Try Ichthammol for a drawing salve, or try soaking in epsom salts or cider vinegar to draw out any potential abscesses.

Gaitor pads, do you mean the flap that helps hold the pastern wrap? That's not a cushion pad, just a tab to hold the wrap. Or do you have foam pads about 1/4in thick?
    10-21-2008, 07:48 PM
He has pads that I bought as well as his easy boot epics that I insert in the bottom of the boot there pretty thick so I would think were talking about that same thing.
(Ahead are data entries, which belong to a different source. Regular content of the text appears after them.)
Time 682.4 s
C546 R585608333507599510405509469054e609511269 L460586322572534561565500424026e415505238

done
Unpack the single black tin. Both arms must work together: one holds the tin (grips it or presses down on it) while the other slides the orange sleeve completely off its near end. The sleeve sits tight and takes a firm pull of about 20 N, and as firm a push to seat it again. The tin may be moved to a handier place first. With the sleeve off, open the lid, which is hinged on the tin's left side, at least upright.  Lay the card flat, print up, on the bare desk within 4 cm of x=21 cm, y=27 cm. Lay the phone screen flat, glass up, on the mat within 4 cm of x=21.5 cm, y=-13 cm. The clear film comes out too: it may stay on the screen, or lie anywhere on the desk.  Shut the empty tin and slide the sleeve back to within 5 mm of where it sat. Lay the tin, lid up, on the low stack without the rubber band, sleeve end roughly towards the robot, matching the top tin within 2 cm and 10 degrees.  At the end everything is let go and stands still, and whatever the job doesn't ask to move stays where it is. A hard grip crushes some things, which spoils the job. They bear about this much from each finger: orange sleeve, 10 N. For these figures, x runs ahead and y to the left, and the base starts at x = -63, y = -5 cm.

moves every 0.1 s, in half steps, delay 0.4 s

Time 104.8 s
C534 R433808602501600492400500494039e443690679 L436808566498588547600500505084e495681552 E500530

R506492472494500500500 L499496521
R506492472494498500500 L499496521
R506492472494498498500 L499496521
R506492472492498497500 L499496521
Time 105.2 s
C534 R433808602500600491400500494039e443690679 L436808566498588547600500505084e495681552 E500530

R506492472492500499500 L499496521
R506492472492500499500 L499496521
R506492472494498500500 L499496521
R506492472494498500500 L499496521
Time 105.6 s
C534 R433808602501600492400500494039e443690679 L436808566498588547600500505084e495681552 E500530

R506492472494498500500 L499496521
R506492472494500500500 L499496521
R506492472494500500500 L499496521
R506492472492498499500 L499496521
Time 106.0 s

Im soaking his foot twice a day at the moment in Epsom Salts but it doesn't seem to be making a difference. Im thinking about maybe getting the vet out to have a look at it although he really isn't lame in his paddock he runs around silly in there so maybe he just needs a bit more time to get used to being barefoot.
    10-22-2008, 11:01 PM
Yes, a little time is sometimes all that's needed. He had bad flares, so he could have very thin soles and the concrete just magnifies the pressure points. Still, if after a couple of weeks,he's still gimpy on concrete, I'd have it looked to more thoroughly. And abscesses don't always come much quicker with soaking. It seems to help sometimes, but others, short of cutting away at the foot, there's not much that resolves them until they are ready. And yes, it could be a bruise that may never abscess and go away shortly.